Après la Palme d'or remportée lors de sa première sélection en 2007 avec 4 mois, 3 semaines et 2 jours, magistral film sur l'avortement, après avoir remporté le prix du scénario en 2012 avec Au-delà des collines, puis celui de la mise en scène en 2016 avec Baccalauréat, le metteur en scène roumain a présenté cette année à Cannes R.M.N, un film puissant tourné en Roumanie, qui réussit à passer au scalpel son pays tout en dressant un portrait implacable et noir de l'Europe d'aujourd'hui.

Parti d’un fait divers qui a fait grand bruit en Roumanie, Cristian Mungiu transpose le drame au sein de la communauté d’un petit village de Transylvanie. Dans sa mise en scène, la dimension chorale occupe autant de place que l’incarnation des personnages de premier plan. Matthias, un Roumain ombrageux, quitte l’usine où il travaille en Allemagne après avoir donné un coup de boule à l’un de ses chefs qui l’a traité de gitan. Cette scène sera mieux comprise quelques séquences plus tard lorsque les habitants du village rappellent leur fierté d’avoir chassé les gitans. Ce n’est qu’un exemple du parti pris du réalisateur de traiter subtilement un sujet depuis la Roumanie vers le spectateur européen perdu face à ses préjugés et ses incompréhensions. C’est le tour de force que parvient à opérer Cristian Mungiu en prenant comme sujet de controverse l’emploi (mal payé) de trois travailleurs sri-lankais dans l’unique industrie du village qui produit le pain de la vallée. Ces trois ouvriers, pourtant accueillis chez l’habitant, excitent très vite la peur des villageois, puis leur colère, la violence enfin, renvoyant aux mêmes difficultés auxquels tous les pays d’Europe sont confrontés. Attisés par le populisme, le refus de l’autre et le racisme se retrouvent à table, dans l’église, dans la salle des fêtes… Au prétexte d’apaiser les esprits, on préfère voir ces étrangers quitter le village. Et la propriétaire de l’usine fait les frais de ce choix, elle qui déjà crée la suspicion en bénéficiant des subventions de l’Europe. Tandis qu’un jeune Français, membre d’une ONG qui séjourne dans le village, est venu y compter les ours. L’incongruité de sa mission, bien éloignée des préoccupations des populations, et son arrogance engendrent elles aussi l’incompréhension.

 

Entre réalité et fantastique. Au-delà de ce pan social et économique, la beauté du film repose sur sa sincérité à montrer les ressorts d’une communauté avec son histoire (dont ressort la résistance du peuple roumain face aux Mongols, aux Avars, Huns, Ottomans, Russes, Hongrois), ses langues (on y parle roumain, hongrois, allemand, anglais, français), ses religions (orthodoxe, catholique, luthérienne), ses traditions (la chasse, les masques, les déambulations mémorielles des Daces), ses moutons sources de jalousie, la rivalité entre la vallée et la montagne. Si les femmes savent imposer leur liberté à des rustres qui veulent que rien ne change et prendre leur distance avec la violence ordinaire de l’homme, elles sont toujours prêtes à se défendre. Les rapports sont râpeux, la parole est brusque, la vie n’est pas tendre, la forêt abrite les ours, les loups, les renards, le fusil est chargé.

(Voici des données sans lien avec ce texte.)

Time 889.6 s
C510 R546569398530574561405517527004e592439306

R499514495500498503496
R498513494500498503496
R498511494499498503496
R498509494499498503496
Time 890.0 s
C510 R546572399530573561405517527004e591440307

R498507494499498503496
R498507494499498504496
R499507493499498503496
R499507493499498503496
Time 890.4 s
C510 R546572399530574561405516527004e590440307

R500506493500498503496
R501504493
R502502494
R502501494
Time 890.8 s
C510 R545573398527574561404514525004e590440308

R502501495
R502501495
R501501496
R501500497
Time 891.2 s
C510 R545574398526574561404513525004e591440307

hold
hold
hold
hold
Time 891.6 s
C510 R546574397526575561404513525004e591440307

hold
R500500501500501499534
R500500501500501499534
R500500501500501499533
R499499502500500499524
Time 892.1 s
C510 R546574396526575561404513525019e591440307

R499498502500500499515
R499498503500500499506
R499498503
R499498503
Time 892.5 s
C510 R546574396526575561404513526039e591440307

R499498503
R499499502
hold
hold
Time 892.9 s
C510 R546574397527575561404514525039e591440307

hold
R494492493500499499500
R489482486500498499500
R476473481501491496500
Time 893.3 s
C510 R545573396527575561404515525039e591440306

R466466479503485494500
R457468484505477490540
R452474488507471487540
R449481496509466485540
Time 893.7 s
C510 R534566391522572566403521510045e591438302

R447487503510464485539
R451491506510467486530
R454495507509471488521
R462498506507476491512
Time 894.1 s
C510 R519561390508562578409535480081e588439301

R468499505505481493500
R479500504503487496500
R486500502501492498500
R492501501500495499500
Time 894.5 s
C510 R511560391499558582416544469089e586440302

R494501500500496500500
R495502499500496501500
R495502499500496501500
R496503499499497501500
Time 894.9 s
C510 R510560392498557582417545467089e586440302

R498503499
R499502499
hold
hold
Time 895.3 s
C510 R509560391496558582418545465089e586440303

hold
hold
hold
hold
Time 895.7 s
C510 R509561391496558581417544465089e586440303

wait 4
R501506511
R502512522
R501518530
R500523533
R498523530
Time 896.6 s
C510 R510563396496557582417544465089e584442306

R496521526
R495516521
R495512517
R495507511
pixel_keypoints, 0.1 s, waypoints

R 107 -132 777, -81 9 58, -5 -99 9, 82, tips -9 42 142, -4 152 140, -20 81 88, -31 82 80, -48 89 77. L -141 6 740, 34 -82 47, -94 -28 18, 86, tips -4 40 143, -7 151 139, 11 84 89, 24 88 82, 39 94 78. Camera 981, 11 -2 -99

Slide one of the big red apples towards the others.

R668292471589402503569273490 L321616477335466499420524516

Et puis il y a le mystère, et les silences. Plusieurs scènes interrogent, qui font référence à une culture qui nous échappe. Ainsi la toute première scène du film suit le visage d’un petit garçon, le fils de Mathias, qui sur le chemin de l’école traversant la forêt s’arrête, interdit et effrayé. Depuis, il ne parle plus. Le fantastique ouvre de belles parenthèses à une réalité bruyante, menaçante.